In contrast to tapes, cords store the ASCII values in a single arbitrary integer in LSB order.

(More properly, it’s done in UTF-8: here’s Cherokee.)

> 'ᏣᎳᎩ'
'ᏣᎳᎩ'
> `@ux`'ᏣᎳᎩ'
0xa9.8ee1.b38e.e1a3.8fe1
> `@ub`'ᏣᎳᎩ'
0b1010.1001.1000.1110.1110.0001.1011.0011.1000.1110.1110.0001.1010.0011.1000.1111.1110.0001
> :: 0xa9.8ee1  0xb3.8ee1  0xa3.8fe1

Cords are useful as a compact primary storage and data transfer format, but frequently parsing and processing involves converting the text into tape format. There are more utilities for handling tapes, as they are already broken up in a legible manner.

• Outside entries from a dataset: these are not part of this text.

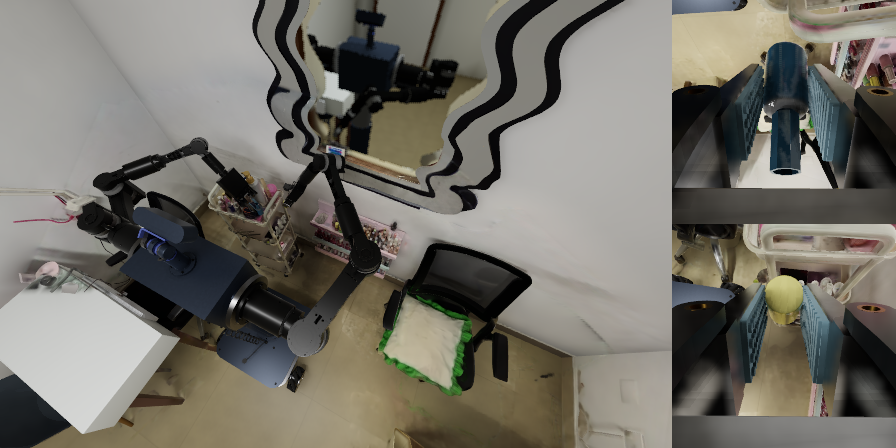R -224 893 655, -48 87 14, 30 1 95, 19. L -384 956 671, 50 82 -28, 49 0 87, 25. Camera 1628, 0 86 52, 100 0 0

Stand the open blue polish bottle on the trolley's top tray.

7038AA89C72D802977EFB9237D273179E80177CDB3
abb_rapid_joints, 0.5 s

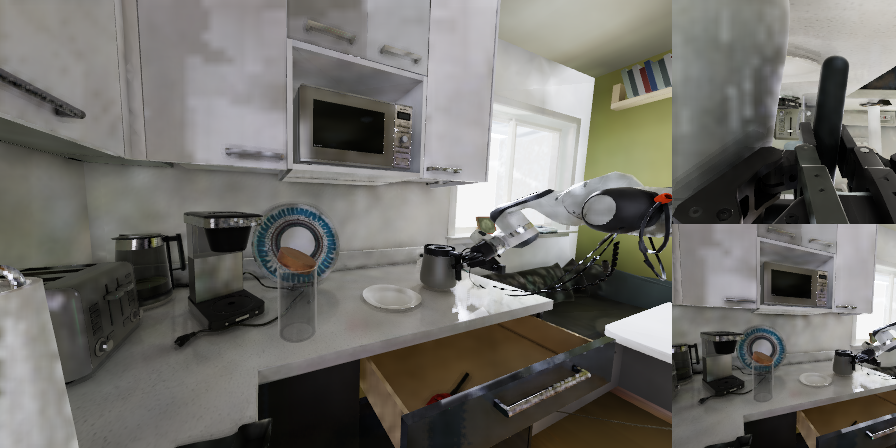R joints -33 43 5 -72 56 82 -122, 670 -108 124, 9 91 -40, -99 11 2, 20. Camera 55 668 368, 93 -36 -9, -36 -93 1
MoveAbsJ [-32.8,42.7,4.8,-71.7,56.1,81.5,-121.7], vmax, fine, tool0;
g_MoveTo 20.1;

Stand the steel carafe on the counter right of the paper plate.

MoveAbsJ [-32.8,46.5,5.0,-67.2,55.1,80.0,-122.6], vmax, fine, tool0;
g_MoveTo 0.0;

For instance, ++trip converts a cord to a tape; ++crip does the opposite.

++  trip
  |=  a=@  ^-  tape
  ?:  =(0 (met 3 a))  ~
  [^-(@ta (end 3 1 a)) $(a (rsh 3 1 a))]

++met, ++end, and ++rsh are bitwise manipulation gates. Basically they chop up a cord into $2^3 = 8$-bit slices as the elements of a list.

++  crip
  |=  a=tape  ^-  @t
  (rap 3 a)

++rap assembles the list interpreted as cords with block size of $2^3 = 8$ (in this case).

Unicode in Urbit

All text in Urbit is UTF-8 (and typically just 8-bit ASCII). The @c UTF-32 aura is only used by the keyboard vane %dill and Hood (the Dojo terminal agent).

Sudan Function

Implement the Sudan function in Hoon.

\[\begin{array}{lcl} F_0 (x, y) & = x+y \\ F_{n+1} (x, 0) & = x & \text{if } n \ge 0 \\ F_{n+1} (x, y+1) & = F_n (F_{n+1} (x, y), F_{n+1} (x, y) + y + 1) & \text{if } n\ge 0 \\ \end{array}\]
++  sudan
  |=  [n=@ud x=@ud y=@ud]  ^-  @ud
  ?:  =(n 0)  (add x y)
  ?:  =(y 0)  x
  $(n (dec n), x $(n n, x x, y (dec y)), y (add y $(n n, x x, y (dec y))))

Key Points

  • All types in Urbit are unsigned integers @ud.

  • Molds provide a structured type system for Hoon.

  • All data in Hoon are binary trees; thus, common patterns arise again and again.